A large body of C code exists of considerable commercial value. Every attempt has been made to ensure that the bulk of this code will be acceptable to any implementation conforming to the Standard. The C89 Committee did not want to force most programmers to modify their C programs just to have them accepted by a conforming translator. On the other hand, no one implementation was held up as the exemplar by which to define C. It was assumed that all existing implementations must change somewhat to conform to the Standard.
C code can be portable.
Although the C language was originally born with the UNIX operating system on the PDP-11, it has since been implemented on a wide variety of computers and operating systems. It has also seen considerable use in cross-compilation of code for embedded systems to be executed in a free-standing environment. The C89 Committee attempted to specify the language and the library to be as widely implementable as possible, while recognizing that a system must meet certain minimum criteria to be considered a viable host or target for the language.
C code can be non-portable.
Although it strove to give programmers the opportunity to write truly portable programs, the C89 Committee did not want to force programmers into writing portably, to preclude the use of C as a “high-level assembler”: the ability to write machine-specific code is one of the strengths of C. It is this principle which largely motivates drawing the distinction between strictly conforming program and conforming program (§4).
Avoid “quiet changes.”
Any change to widespread practice altering the meaning of existing code causes problems. Changes that cause code to be so ill-formed as to require diagnostic messages are at least easy to detect. As much as seemed possible consistent with its other goals, the C89 Committee avoided changes that quietly alter one valid program to another with different semantics, that cause a working program to work differently without notice. In important places where this principle is violated, both the C89 Rationale and this Rationale point out a QUIET CHANGE.

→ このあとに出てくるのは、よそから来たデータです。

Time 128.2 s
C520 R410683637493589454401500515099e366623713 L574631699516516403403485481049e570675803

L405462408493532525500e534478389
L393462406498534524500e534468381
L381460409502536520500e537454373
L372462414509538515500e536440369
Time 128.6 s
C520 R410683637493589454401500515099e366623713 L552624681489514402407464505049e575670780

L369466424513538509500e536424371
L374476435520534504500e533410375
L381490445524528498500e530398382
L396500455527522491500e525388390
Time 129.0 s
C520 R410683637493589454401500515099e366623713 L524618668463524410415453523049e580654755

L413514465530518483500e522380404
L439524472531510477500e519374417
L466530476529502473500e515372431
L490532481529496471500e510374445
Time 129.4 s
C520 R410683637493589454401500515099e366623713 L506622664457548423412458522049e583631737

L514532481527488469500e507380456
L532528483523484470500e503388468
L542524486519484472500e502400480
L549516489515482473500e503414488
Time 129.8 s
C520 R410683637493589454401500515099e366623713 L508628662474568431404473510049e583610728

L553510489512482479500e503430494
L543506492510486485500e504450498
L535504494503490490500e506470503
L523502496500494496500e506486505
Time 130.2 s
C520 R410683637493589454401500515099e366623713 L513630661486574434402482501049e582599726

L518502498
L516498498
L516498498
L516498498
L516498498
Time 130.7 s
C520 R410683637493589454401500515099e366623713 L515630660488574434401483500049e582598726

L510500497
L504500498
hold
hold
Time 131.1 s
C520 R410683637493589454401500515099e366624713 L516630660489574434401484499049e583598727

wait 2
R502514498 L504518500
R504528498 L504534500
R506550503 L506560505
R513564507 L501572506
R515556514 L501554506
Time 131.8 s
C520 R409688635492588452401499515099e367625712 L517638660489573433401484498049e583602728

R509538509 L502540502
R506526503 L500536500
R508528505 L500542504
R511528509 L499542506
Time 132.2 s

A standard is a treaty between implementor and programmer.
Some numerical limits were added to the Standard to give both implementors and programmers a better understanding of what must be provided by an implementation, of what can be expected and depended upon to exist. These limits were, and still are, presented as minimum maxima (that is, lower limits placed on the values of upper limits specified by an implementation) with the understanding that any implementor is at liberty to provide higher limits than the Standard mandates. Any program that takes advantage of these more tolerant limits is not strictly conforming, however, since other implementations are at liberty to enforce the mandated limits.
Keep the spirit of C.
The C89 Committee kept as a major goal to preserve the traditional spirit of C. There are many facets of the spirit of C, but the essence is a community sentiment of the 15 underlying principles upon which the C language is based. Some of the facets of the spirit of C
can be summarized in phrases like:
• Trust the programmer.
• Don’t prevent the programmer from doing what needs to be done.
• Keep the language small and simple.
• Make it fast, even if it is not guaranteed to be portable.
Cの精神のうち、再祚の項目は、セキュリティ上の取り組みに置き換えている。
プログラマを信頼するだけでは、膨大なOS、コンパイラの抜け穴を探すことはできない。